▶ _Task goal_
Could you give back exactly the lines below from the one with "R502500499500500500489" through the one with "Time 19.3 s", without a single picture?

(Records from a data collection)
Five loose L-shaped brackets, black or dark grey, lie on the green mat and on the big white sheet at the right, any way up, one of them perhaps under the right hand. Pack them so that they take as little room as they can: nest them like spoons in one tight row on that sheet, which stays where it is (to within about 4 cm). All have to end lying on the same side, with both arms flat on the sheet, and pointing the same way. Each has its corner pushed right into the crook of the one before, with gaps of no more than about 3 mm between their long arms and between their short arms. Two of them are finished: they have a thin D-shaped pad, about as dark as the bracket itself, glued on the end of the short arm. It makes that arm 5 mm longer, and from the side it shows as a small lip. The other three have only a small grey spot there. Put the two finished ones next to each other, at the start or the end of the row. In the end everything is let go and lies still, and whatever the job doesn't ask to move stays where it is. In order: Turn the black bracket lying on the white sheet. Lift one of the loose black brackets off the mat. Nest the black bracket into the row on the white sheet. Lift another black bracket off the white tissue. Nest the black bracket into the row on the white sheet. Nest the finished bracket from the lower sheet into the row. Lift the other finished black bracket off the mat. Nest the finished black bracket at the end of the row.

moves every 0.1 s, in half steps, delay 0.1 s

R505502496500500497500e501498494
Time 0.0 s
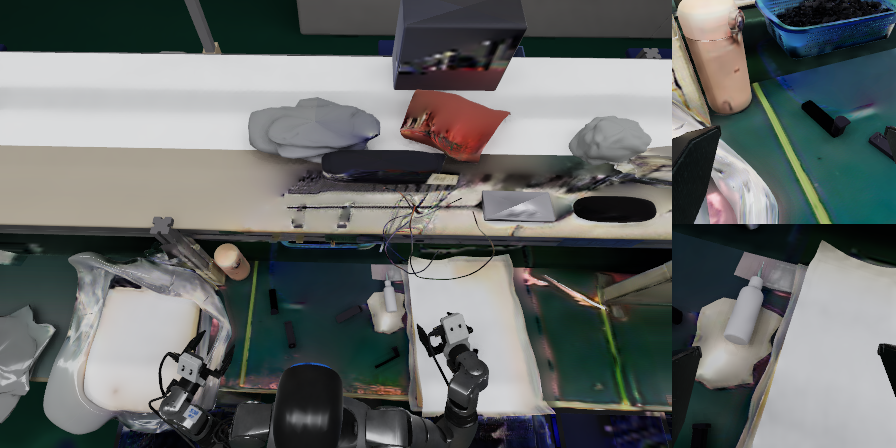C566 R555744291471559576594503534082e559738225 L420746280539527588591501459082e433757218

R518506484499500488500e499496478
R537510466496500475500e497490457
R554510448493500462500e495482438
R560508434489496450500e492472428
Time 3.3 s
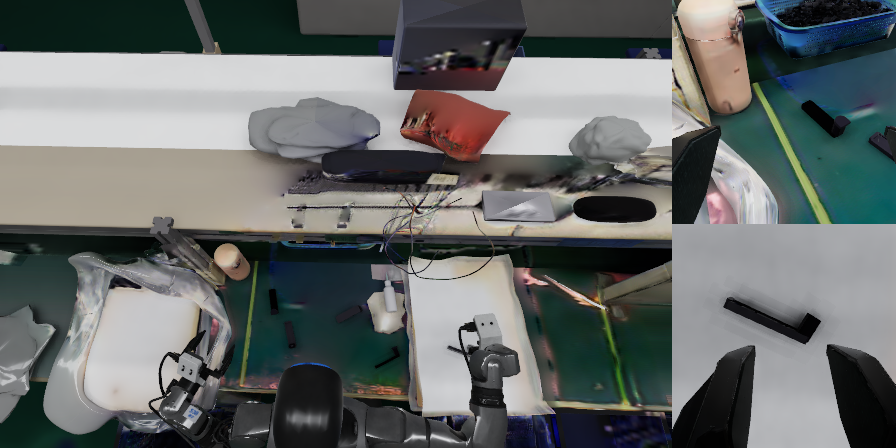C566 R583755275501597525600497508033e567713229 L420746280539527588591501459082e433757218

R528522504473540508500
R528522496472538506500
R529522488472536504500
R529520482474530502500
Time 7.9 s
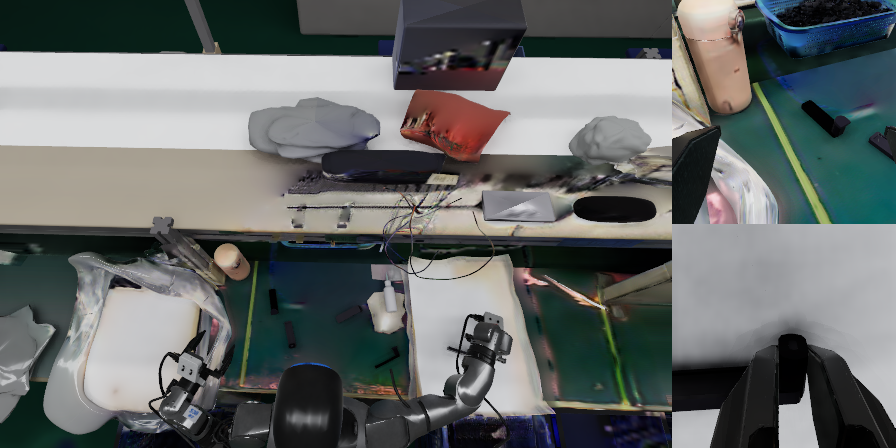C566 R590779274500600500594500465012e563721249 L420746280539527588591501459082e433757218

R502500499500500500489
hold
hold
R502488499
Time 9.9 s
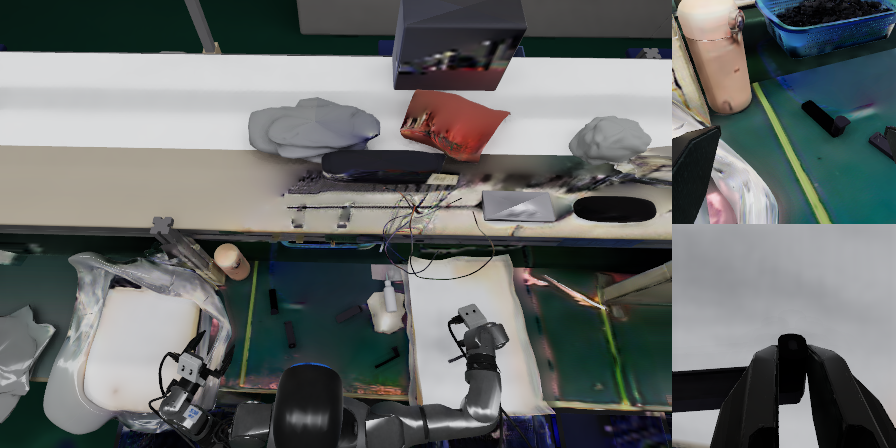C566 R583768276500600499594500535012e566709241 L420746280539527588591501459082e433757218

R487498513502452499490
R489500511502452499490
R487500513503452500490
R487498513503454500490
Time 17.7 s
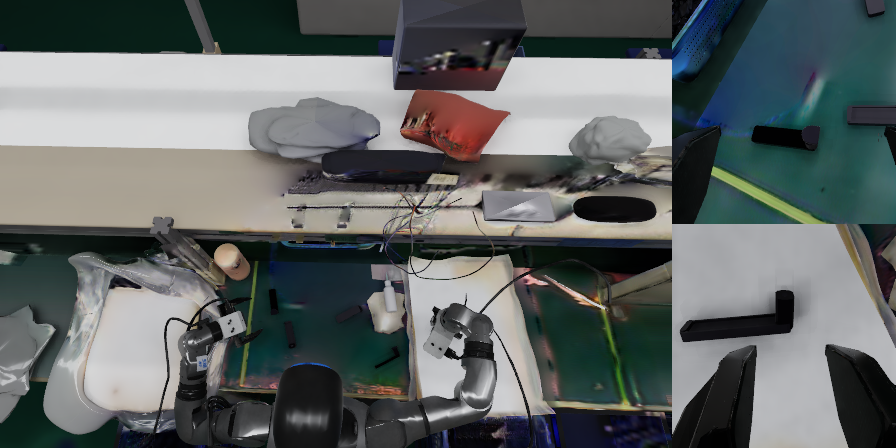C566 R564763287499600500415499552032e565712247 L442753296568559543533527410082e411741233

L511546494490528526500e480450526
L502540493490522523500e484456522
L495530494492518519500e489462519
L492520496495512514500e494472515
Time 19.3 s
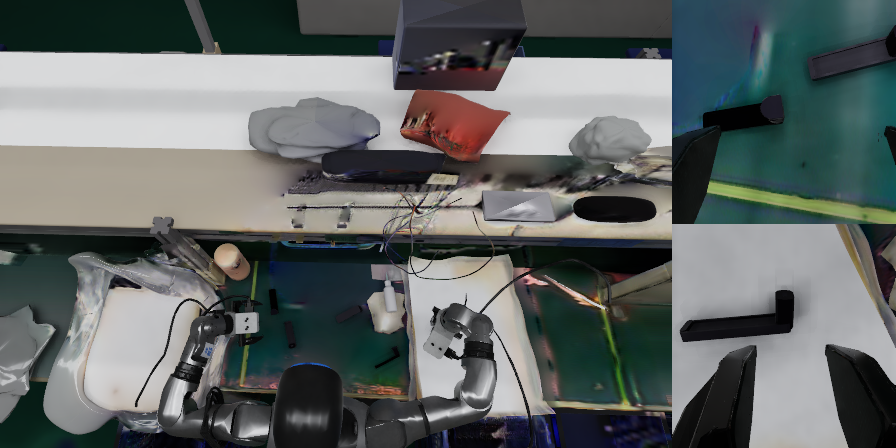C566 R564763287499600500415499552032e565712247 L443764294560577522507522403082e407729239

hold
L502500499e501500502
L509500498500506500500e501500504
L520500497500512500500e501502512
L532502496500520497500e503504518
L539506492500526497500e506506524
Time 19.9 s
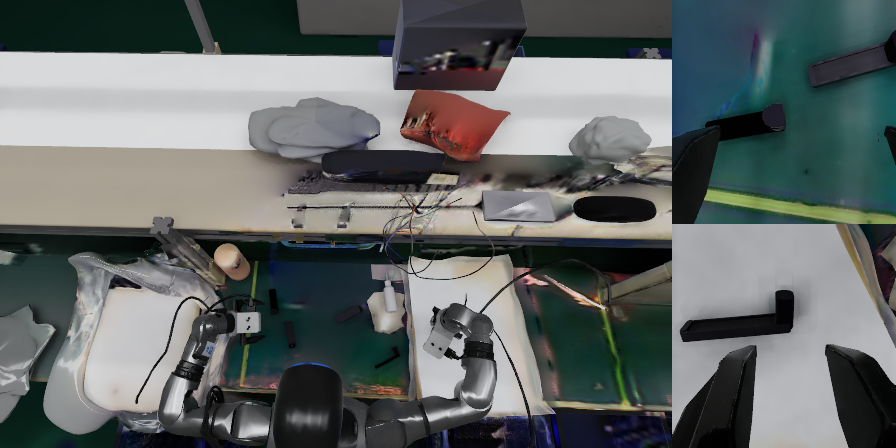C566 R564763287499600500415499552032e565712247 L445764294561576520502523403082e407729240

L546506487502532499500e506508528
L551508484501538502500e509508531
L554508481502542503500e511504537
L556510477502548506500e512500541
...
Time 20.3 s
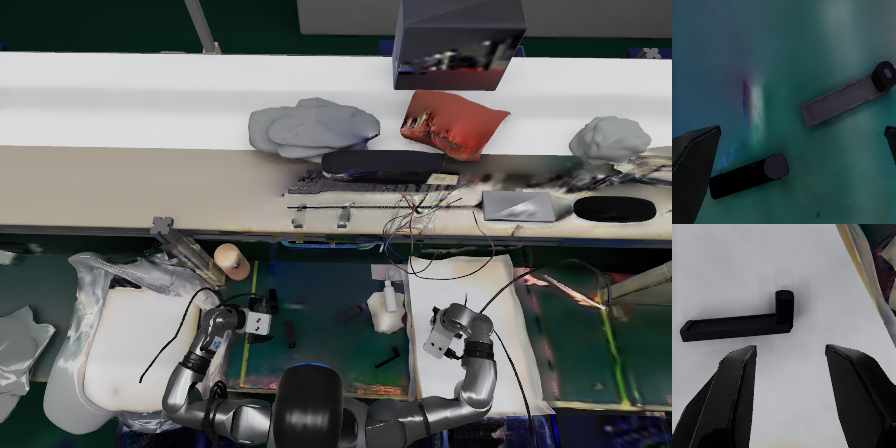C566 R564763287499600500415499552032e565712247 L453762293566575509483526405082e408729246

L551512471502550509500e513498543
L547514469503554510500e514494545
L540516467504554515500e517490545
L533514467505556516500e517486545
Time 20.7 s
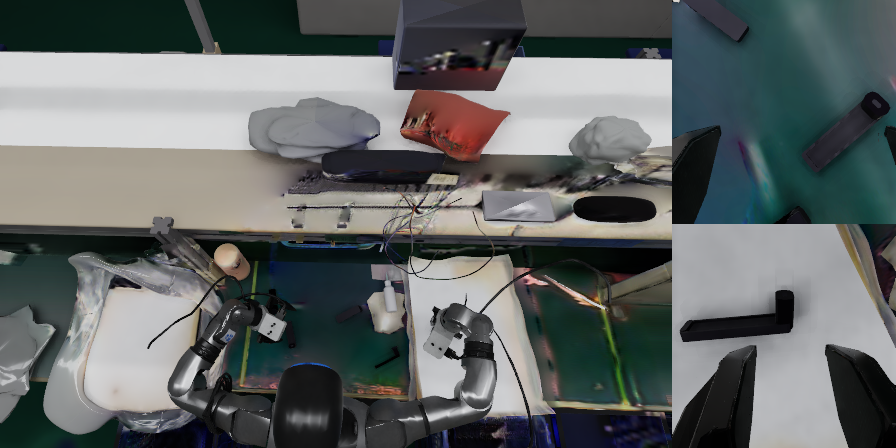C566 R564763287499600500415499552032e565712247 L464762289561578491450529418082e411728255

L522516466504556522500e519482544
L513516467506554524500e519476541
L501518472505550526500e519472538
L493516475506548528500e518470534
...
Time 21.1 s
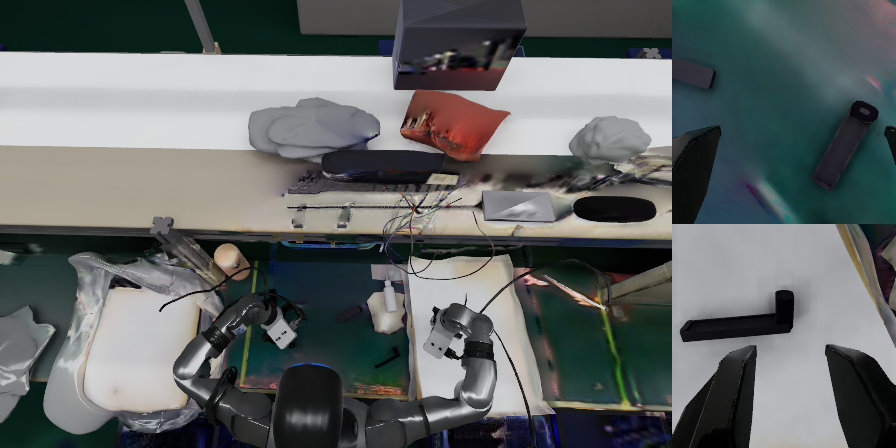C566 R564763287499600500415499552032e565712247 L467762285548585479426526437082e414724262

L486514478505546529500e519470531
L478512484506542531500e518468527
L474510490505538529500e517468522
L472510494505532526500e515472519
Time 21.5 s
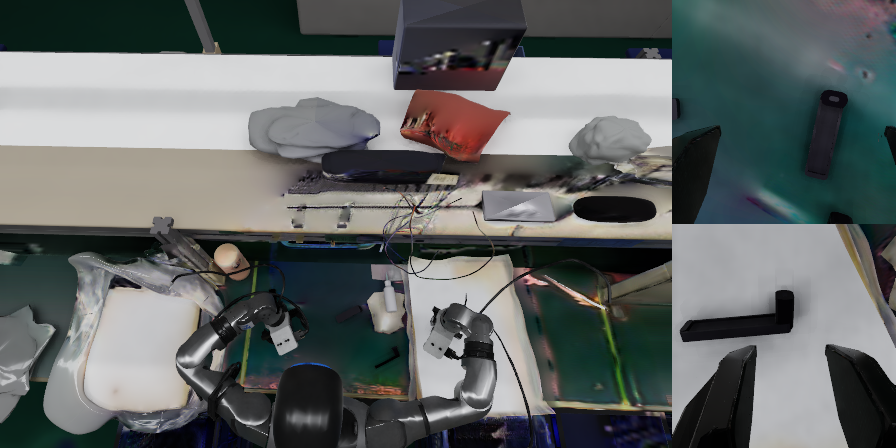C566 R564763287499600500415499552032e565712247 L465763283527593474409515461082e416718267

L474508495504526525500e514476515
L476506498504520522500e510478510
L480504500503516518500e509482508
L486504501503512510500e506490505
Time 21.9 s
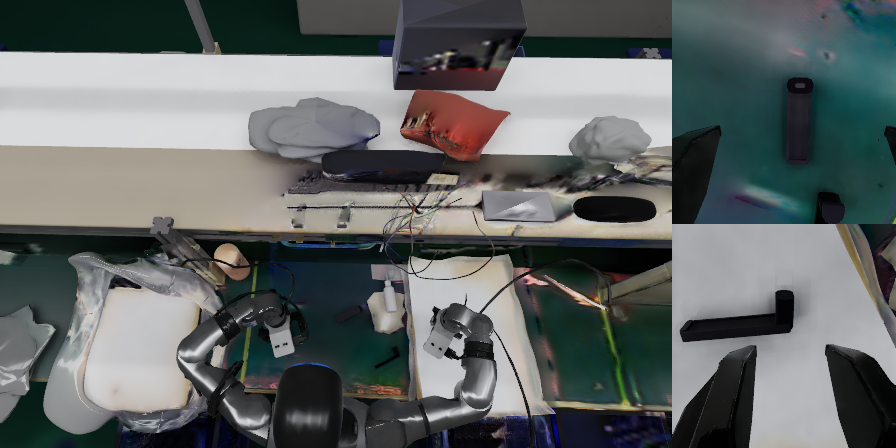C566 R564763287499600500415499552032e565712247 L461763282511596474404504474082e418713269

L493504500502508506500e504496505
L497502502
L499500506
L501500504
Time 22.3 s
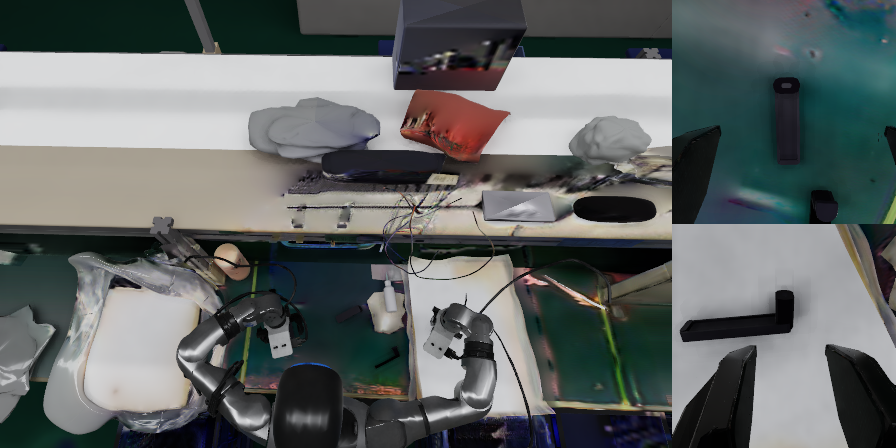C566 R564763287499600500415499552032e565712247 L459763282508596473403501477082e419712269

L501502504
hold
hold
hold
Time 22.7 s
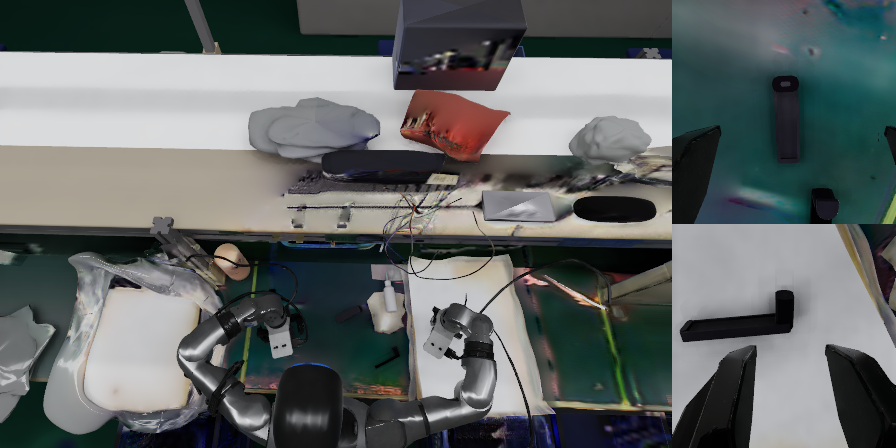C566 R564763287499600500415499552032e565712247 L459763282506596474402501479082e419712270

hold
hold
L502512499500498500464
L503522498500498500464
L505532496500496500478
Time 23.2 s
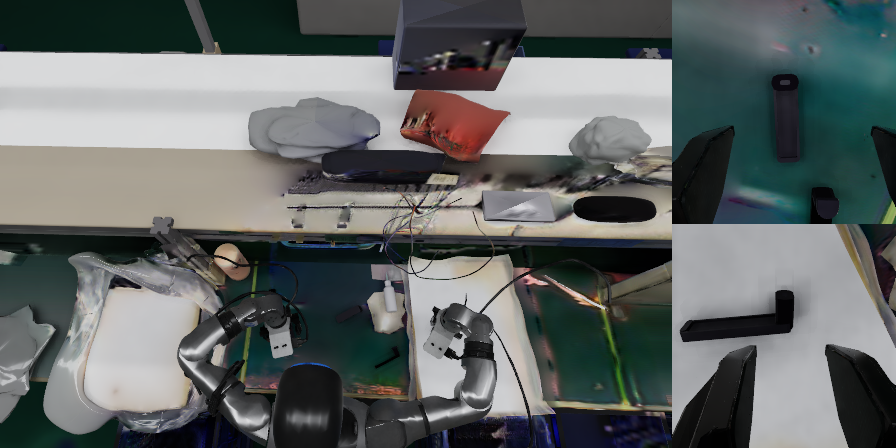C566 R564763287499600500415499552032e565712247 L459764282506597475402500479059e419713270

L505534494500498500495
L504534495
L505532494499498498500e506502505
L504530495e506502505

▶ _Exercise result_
R502500499500500500489
hold
hold
R502488499
Time 9.9 s
C566 R583768276500600499594500535012e566709241 L420746280539527588591501459082e433757218

R487498513502452499490
R489500511502452499490
R487500513503452500490
R487498513503454500490
Time 17.7 s
C566 R564763287499600500415499552032e565712247 L442753296568559543533527410082e411741233

L511546494490528526500e480450526
L502540493490522523500e484456522
L495530494492518519500e489462519
L492520496495512514500e494472515
Time 19.3 s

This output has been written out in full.